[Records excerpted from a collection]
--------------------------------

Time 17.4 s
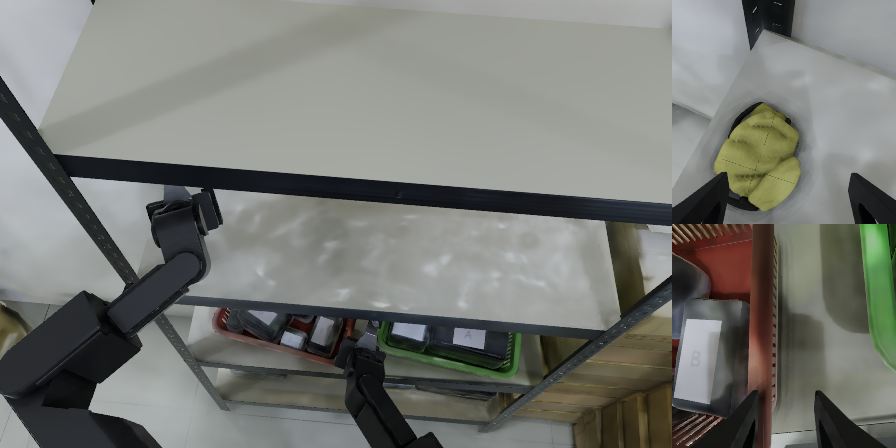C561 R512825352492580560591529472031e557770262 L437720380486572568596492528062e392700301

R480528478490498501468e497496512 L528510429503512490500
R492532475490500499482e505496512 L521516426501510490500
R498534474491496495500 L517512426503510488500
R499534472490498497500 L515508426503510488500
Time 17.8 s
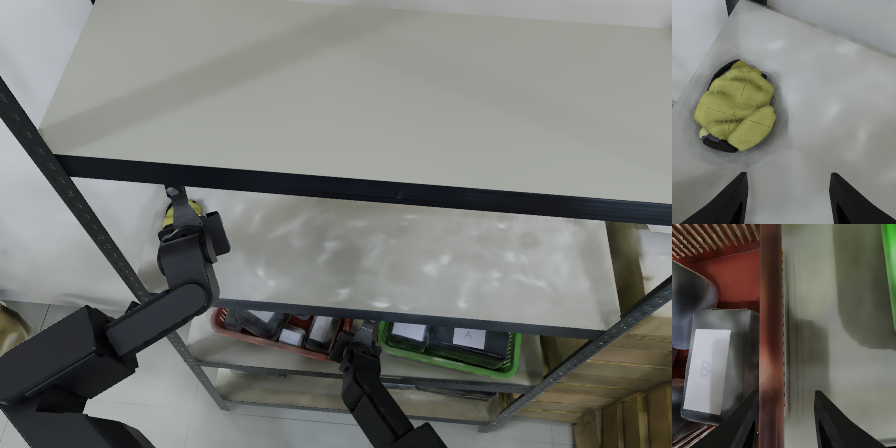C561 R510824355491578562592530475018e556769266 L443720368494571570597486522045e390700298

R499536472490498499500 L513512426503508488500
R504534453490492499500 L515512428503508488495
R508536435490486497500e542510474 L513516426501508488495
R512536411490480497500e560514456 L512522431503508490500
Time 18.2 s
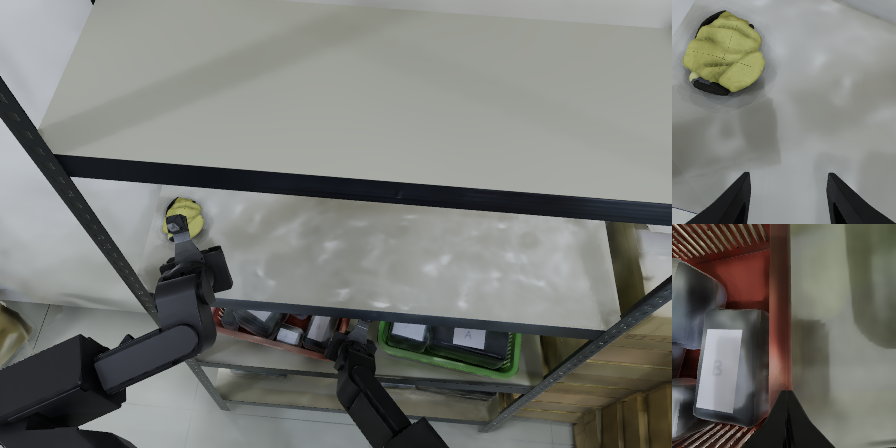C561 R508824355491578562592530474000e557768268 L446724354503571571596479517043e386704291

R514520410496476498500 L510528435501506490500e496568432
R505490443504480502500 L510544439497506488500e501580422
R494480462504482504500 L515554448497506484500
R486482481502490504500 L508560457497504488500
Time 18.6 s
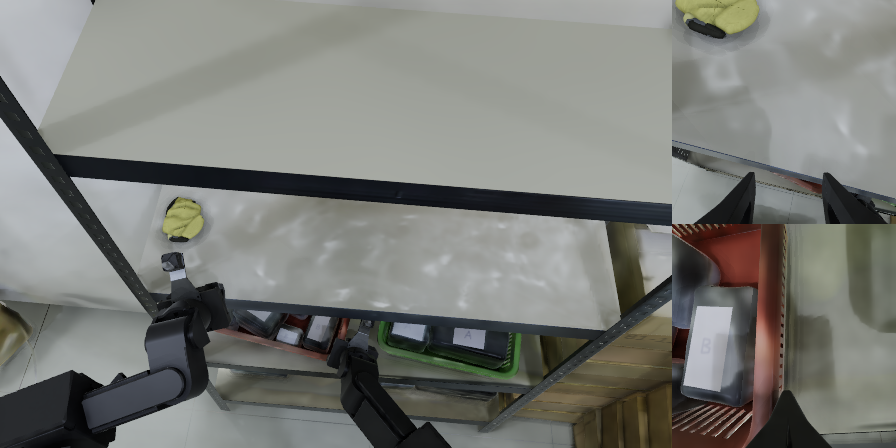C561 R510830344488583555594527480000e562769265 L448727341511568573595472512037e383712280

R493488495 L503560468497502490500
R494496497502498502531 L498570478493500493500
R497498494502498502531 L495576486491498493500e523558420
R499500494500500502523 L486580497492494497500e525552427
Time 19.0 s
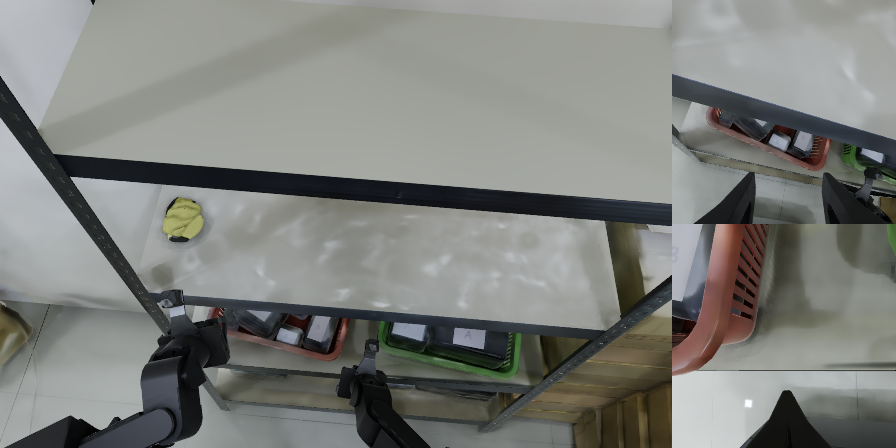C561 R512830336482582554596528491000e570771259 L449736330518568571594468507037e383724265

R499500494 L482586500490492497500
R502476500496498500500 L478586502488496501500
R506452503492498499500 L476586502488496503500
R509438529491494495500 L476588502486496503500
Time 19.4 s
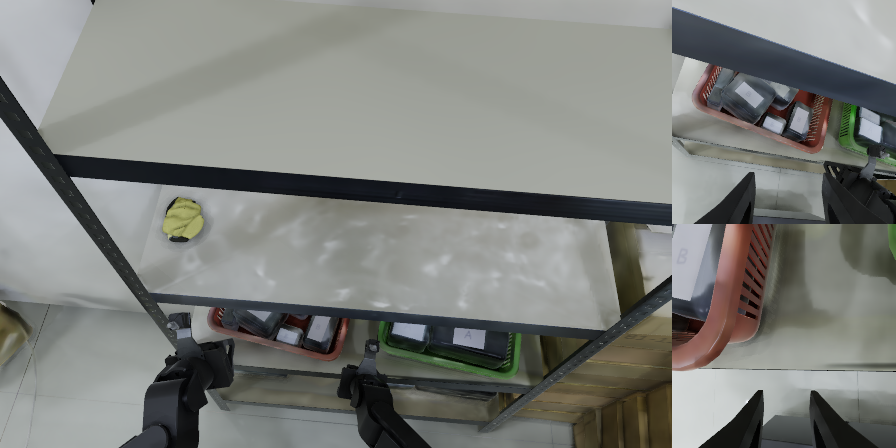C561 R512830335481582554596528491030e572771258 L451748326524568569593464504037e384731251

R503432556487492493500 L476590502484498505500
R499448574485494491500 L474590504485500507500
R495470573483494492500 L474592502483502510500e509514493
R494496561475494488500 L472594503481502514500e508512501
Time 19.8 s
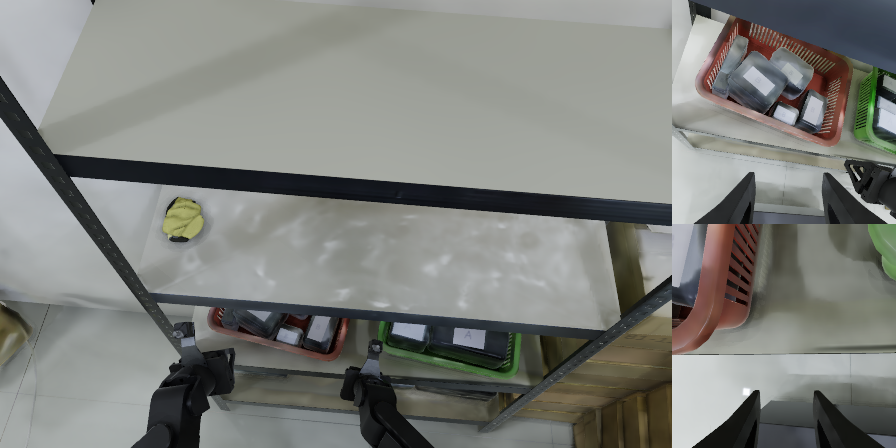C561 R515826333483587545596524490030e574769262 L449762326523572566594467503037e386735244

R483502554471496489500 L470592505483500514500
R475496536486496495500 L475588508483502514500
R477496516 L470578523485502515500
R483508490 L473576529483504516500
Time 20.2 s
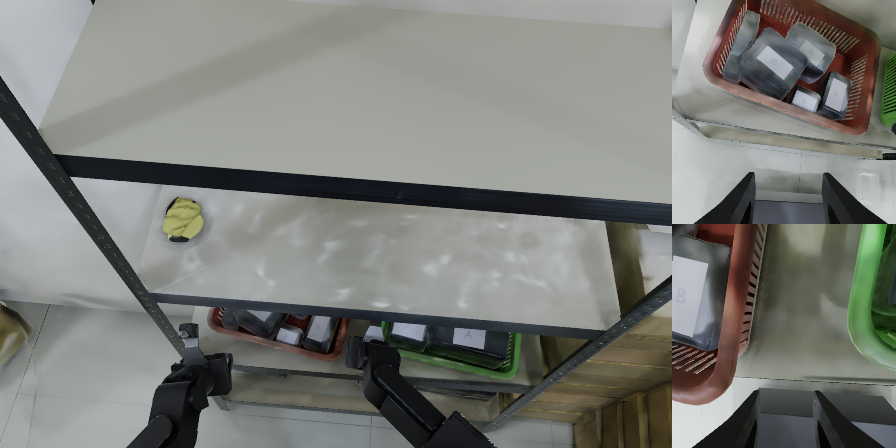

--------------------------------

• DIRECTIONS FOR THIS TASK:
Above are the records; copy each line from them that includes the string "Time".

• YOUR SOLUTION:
Time 17.4 s
Time 17.8 s
Time 18.2 s
Time 18.6 s
Time 19.0 s
Time 19.4 s
Time 19.8 s
Time 20.2 s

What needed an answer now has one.